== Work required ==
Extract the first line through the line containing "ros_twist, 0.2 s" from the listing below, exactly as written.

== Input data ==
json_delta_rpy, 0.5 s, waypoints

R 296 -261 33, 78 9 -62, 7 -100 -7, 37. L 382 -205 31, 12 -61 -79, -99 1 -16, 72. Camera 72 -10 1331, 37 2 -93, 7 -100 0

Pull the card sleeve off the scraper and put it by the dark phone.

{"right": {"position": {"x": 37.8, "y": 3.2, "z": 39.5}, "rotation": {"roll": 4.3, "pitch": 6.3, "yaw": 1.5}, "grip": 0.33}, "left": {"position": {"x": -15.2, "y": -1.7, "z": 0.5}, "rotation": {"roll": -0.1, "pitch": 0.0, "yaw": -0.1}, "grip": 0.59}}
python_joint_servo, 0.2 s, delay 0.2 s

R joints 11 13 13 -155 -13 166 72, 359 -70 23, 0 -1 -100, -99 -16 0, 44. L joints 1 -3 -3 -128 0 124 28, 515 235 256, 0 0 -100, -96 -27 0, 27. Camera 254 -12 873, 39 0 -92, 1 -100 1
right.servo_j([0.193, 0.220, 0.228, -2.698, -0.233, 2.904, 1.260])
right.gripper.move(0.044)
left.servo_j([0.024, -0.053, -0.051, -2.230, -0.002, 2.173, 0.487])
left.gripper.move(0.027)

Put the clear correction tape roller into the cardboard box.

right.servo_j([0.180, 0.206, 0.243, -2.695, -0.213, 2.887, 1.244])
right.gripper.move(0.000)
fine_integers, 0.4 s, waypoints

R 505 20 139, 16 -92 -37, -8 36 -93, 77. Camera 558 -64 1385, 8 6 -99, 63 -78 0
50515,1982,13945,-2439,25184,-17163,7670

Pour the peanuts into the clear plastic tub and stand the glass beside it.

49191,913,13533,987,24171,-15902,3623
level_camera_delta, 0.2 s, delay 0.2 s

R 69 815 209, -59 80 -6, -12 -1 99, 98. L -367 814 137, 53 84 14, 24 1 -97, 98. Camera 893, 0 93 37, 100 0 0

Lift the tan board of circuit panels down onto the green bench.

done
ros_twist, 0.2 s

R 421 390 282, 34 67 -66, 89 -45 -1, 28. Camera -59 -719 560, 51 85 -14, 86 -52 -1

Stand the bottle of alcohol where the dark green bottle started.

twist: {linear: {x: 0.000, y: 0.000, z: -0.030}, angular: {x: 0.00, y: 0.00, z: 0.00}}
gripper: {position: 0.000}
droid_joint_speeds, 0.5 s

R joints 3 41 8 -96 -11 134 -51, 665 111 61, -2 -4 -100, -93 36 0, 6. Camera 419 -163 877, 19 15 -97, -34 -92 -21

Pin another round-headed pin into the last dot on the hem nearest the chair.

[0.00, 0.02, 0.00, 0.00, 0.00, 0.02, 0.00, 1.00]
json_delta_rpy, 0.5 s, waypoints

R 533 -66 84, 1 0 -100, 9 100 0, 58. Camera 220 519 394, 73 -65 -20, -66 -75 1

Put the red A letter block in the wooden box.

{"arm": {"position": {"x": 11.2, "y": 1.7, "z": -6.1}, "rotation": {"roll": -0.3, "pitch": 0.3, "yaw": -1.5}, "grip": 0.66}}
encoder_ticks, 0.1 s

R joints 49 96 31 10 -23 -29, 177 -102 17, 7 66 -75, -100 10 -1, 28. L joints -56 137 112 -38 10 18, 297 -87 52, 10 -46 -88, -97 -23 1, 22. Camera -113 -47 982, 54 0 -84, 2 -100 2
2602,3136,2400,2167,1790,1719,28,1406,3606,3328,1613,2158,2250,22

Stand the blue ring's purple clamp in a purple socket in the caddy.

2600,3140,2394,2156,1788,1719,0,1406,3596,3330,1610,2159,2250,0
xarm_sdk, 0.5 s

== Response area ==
json_delta_rpy, 0.5 s, waypoints

R 296 -261 33, 78 9 -62, 7 -100 -7, 37. L 382 -205 31, 12 -61 -79, -99 1 -16, 72. Camera 72 -10 1331, 37 2 -93, 7 -100 0

Pull the card sleeve off the scraper and put it by the dark phone.

{"right": {"position": {"x": 37.8, "y": 3.2, "z": 39.5}, "rotation": {"roll": 4.3, "pitch": 6.3, "yaw": 1.5}, "grip": 0.33}, "left": {"position": {"x": -15.2, "y": -1.7, "z": 0.5}, "rotation": {"roll": -0.1, "pitch": 0.0, "yaw": -0.1}, "grip": 0.59}}
python_joint_servo, 0.2 s, delay 0.2 s

R joints 11 13 13 -155 -13 166 72, 359 -70 23, 0 -1 -100, -99 -16 0, 44. L joints 1 -3 -3 -128 0 124 28, 515 235 256, 0 0 -100, -96 -27 0, 27. Camera 254 -12 873, 39 0 -92, 1 -100 1
right.servo_j([0.193, 0.220, 0.228, -2.698, -0.233, 2.904, 1.260])
right.gripper.move(0.044)
left.servo_j([0.024, -0.053, -0.051, -2.230, -0.002, 2.173, 0.487])
left.gripper.move(0.027)

Put the clear correction tape roller into the cardboard box.

right.servo_j([0.180, 0.206, 0.243, -2.695, -0.213, 2.887, 1.244])
right.gripper.move(0.000)
fine_integers, 0.4 s, waypoints

R 505 20 139, 16 -92 -37, -8 36 -93, 77. Camera 558 -64 1385, 8 6 -99, 63 -78 0
50515,1982,13945,-2439,25184,-17163,7670

Pour the peanuts into the clear plastic tub and stand the glass beside it.

49191,913,13533,987,24171,-15902,3623
level_camera_delta, 0.2 s, delay 0.2 s

R 69 815 209, -59 80 -6, -12 -1 99, 98. L -367 814 137, 53 84 14, 24 1 -97, 98. Camera 893, 0 93 37, 100 0 0

Lift the tan board of circuit panels down onto the green bench.

done
ros_twist, 0.2 s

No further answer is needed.